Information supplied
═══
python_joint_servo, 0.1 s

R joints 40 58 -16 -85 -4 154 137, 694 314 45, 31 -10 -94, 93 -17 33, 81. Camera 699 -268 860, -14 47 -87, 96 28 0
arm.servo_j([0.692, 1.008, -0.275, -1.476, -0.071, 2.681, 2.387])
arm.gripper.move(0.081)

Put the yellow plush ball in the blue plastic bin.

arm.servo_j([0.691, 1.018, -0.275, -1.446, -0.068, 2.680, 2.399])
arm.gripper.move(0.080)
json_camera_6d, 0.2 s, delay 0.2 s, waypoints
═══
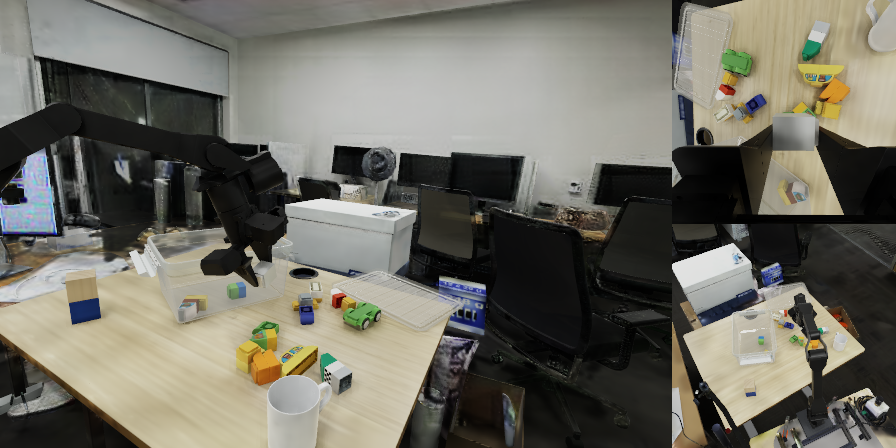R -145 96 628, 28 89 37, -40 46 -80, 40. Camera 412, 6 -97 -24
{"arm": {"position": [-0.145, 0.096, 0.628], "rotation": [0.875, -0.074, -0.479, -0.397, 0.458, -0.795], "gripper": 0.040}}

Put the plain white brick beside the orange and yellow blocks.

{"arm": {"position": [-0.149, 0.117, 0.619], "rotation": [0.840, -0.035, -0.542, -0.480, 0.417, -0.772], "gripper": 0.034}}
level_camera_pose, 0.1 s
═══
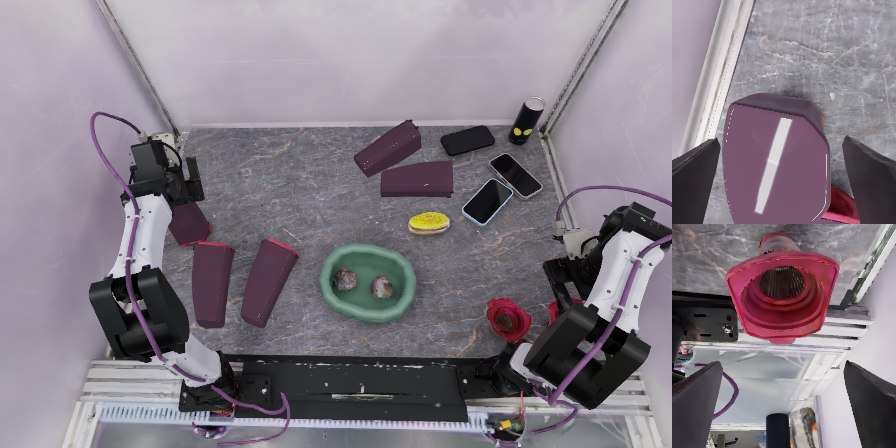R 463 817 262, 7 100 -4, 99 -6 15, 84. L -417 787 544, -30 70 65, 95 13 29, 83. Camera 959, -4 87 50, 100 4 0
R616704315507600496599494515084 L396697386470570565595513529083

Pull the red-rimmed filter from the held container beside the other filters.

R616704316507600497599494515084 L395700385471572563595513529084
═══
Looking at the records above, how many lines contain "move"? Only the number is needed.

2